Gold price heads for largest yearly gain in a decade

While prices ebbed as the roll-out of vaccines injected optimism into financial markets, the dollar’s continued weakness has helped support gold into the year-end. This week, the greenback dropped to its lowest since April 2018.

Looking ahead, there is little consensus from Wall Street’s biggest names on bullion’s direction. Morgan Stanley sees gold and other precious metals coming under pressure as financial markets normalize and longer maturity bond yields rise. On the opposite end, HSBC Holdings Plc expects gold to climb higher on growing economic uncertainty.

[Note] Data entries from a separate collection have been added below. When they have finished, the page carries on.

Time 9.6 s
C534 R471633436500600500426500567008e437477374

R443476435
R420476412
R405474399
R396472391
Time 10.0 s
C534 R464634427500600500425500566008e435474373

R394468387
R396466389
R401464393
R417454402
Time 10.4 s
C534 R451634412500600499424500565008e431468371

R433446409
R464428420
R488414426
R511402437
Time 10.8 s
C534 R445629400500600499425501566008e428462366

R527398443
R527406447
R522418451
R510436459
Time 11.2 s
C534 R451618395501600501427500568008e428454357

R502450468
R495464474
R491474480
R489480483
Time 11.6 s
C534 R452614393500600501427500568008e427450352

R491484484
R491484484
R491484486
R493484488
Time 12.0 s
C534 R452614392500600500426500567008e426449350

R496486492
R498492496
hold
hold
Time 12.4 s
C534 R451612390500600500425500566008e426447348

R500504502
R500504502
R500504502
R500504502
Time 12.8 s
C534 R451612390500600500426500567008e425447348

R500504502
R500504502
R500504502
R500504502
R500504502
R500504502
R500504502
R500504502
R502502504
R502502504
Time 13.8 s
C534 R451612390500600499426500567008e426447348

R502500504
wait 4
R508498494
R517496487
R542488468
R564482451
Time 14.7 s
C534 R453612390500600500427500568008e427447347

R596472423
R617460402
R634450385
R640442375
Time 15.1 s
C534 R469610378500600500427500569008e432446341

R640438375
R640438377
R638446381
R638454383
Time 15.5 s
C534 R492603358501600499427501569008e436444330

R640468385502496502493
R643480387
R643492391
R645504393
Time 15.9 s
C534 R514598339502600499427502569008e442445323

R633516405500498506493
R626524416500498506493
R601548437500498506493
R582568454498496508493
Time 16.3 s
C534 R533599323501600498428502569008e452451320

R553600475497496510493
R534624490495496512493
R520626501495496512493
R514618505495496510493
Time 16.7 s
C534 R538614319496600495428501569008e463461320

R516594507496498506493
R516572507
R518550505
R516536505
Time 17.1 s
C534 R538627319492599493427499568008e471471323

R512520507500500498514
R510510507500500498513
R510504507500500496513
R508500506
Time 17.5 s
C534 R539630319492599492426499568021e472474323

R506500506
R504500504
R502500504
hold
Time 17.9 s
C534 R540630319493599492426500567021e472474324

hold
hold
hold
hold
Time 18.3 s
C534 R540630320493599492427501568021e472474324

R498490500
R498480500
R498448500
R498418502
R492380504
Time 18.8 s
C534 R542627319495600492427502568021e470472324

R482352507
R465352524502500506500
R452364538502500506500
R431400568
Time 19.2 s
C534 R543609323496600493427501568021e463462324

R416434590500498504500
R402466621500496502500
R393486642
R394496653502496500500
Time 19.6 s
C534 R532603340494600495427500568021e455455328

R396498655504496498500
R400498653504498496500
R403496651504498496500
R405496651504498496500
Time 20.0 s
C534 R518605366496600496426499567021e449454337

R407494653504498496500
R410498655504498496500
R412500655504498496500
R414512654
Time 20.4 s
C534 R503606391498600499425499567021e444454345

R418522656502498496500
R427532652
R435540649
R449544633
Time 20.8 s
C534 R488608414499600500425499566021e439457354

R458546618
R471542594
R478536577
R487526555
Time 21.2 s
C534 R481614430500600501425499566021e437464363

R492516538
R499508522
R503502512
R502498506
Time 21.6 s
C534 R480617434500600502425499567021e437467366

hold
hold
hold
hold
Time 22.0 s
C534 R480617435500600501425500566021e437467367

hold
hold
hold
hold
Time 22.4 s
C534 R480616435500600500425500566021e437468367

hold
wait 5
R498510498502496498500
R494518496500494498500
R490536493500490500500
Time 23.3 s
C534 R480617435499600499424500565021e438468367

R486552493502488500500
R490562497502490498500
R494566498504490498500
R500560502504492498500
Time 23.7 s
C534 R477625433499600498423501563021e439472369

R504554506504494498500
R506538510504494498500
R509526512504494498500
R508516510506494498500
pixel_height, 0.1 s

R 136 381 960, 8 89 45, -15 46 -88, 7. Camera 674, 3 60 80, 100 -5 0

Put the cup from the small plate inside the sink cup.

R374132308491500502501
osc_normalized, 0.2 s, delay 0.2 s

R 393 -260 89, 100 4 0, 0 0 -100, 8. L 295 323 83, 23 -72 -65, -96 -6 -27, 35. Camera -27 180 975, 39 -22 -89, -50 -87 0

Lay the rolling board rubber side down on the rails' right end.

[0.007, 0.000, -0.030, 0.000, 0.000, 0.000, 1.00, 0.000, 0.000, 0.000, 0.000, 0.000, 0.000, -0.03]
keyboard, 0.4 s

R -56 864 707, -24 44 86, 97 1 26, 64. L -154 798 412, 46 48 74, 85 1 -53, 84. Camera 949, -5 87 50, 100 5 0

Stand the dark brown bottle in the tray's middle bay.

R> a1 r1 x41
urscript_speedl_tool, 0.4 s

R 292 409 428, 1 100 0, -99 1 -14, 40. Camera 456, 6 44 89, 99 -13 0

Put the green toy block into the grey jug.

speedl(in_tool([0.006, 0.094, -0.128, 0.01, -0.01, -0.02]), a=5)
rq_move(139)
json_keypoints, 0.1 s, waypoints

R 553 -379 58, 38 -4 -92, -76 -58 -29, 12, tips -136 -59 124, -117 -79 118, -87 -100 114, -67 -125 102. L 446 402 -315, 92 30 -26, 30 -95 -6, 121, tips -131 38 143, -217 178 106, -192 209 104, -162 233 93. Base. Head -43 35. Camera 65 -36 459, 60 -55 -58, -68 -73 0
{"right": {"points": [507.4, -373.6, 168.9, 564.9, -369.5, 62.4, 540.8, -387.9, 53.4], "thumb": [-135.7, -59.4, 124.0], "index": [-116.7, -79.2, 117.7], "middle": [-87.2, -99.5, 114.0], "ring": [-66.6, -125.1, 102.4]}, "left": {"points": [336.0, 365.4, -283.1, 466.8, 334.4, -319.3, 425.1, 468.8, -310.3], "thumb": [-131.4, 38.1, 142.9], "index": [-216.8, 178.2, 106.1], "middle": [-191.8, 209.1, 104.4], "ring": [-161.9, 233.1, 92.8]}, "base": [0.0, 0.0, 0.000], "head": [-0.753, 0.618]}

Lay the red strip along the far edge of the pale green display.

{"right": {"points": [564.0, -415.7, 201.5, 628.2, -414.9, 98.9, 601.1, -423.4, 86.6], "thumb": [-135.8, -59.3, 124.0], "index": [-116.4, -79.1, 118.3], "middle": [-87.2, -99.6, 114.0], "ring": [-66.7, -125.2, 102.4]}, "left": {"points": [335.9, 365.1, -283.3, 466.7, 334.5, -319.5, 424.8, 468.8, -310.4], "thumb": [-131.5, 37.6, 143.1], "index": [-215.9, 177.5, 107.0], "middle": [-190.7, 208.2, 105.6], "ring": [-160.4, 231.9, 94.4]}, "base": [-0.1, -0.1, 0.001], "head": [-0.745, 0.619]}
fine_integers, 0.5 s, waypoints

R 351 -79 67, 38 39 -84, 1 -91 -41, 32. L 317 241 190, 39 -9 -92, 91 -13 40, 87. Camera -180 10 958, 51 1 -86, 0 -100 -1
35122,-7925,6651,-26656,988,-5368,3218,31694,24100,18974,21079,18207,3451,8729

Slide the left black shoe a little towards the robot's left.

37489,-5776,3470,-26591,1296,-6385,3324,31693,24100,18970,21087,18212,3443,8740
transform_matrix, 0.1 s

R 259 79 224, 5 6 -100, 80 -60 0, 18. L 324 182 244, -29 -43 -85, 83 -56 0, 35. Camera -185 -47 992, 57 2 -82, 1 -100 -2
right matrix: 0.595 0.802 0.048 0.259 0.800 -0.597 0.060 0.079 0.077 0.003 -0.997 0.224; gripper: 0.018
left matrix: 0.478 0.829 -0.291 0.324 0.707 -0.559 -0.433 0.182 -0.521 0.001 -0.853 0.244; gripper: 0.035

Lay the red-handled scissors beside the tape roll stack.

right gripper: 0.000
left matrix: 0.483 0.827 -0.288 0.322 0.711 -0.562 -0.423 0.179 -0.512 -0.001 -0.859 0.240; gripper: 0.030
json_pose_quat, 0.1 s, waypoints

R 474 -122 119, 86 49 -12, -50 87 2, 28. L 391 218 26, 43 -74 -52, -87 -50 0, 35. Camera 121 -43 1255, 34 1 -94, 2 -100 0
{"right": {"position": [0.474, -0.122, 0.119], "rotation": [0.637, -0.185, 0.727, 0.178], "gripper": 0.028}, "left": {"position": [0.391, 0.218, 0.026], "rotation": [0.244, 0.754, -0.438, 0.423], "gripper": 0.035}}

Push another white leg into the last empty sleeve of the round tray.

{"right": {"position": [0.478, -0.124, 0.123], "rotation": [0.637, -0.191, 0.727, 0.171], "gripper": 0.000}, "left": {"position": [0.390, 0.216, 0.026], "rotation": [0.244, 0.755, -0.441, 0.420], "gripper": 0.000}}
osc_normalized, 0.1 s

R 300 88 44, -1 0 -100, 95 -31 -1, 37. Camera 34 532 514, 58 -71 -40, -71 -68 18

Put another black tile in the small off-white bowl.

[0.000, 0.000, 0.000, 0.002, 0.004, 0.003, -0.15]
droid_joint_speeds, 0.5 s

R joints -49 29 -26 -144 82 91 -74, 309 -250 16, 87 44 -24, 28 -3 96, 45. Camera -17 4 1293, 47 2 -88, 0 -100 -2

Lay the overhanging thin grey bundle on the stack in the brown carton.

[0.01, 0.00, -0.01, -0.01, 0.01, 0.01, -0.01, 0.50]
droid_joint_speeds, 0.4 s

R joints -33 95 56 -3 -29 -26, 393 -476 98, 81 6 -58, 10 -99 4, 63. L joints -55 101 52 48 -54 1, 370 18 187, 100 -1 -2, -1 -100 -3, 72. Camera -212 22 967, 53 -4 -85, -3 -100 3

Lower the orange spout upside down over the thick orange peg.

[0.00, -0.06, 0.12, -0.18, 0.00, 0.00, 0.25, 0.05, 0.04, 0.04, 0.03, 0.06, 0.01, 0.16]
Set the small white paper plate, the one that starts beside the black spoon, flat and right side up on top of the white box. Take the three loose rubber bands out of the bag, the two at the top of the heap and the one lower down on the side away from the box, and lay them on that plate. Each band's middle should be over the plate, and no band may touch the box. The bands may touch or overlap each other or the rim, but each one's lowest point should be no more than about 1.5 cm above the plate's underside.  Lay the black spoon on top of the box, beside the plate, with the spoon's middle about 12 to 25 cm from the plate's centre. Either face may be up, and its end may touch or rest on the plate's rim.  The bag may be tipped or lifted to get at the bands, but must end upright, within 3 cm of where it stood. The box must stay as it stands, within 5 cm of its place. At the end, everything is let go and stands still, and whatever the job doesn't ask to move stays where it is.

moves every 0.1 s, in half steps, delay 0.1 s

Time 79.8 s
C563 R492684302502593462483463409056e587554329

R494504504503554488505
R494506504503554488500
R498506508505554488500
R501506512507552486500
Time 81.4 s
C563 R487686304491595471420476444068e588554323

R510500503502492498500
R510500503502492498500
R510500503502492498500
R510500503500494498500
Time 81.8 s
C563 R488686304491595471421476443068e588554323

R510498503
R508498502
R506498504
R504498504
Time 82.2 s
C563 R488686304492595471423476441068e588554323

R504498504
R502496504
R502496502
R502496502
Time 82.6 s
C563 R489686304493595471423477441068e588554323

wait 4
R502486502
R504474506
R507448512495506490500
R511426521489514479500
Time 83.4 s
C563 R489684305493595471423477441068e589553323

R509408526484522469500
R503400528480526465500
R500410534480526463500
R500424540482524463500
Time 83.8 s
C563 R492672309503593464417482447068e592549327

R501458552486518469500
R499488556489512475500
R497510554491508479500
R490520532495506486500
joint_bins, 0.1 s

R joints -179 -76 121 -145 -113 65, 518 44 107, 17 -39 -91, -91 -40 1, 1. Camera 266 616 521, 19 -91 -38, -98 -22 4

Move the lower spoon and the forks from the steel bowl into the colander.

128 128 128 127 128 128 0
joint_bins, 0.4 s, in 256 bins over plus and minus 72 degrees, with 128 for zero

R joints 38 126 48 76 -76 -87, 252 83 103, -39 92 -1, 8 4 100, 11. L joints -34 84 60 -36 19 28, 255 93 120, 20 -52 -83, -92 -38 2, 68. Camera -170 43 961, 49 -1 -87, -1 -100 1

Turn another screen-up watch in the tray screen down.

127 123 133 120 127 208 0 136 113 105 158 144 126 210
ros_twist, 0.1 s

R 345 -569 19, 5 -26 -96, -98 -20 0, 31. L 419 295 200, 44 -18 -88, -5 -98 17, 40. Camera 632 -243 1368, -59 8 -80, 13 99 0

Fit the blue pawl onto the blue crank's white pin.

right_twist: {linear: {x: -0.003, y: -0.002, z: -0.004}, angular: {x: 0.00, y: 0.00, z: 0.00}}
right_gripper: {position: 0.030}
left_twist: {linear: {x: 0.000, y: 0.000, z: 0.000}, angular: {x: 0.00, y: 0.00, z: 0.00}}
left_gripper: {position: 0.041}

Much of gold’s performance next year will depend on whether the eventual return to normality is outweighed by ongoing stimulative policies. Led by Chair Jerome Powell, the US Federal Reserve has signaled that its ultra-easy monetary conditions will last throughout 2021. Meanwhile, efforts to pass further fiscal stimulus through the Senate have hit another roadblock.

“Gold’s main drivers — weaker US dollar and low real interest rates — are likely to provide support even as vaccines are distributed around the world,” said Vasu Menon, executive director, investment strategy, at Singapore-based Oversea-Chinese Banking Corp. “With the lower-for-longer Fed, it is too early to throw in the towel on gold,” he said in an email to Bloomberg.

The Fed will remain “extraordinarily accommodative” through 2022 and an increasingly progressive Democratic Party is looking to borrow and spend aggressively, said Tai Wong, head of base and precious metals derivatives trading at BMO.

“Based on that, the US dollar has been slumping badly and can’t manage any rally, which is bullish gold,” he said. “However, if the vaccine really is effective and we have the pandemic beat by summer, that may limit gold gains.”

Spot gold edged 0.1% higher to $1,897.70 per ounce by 11:45 a.m. EST Thursday. US gold futures advanced 0.4% to $1,901.40 per ounce on the Comex.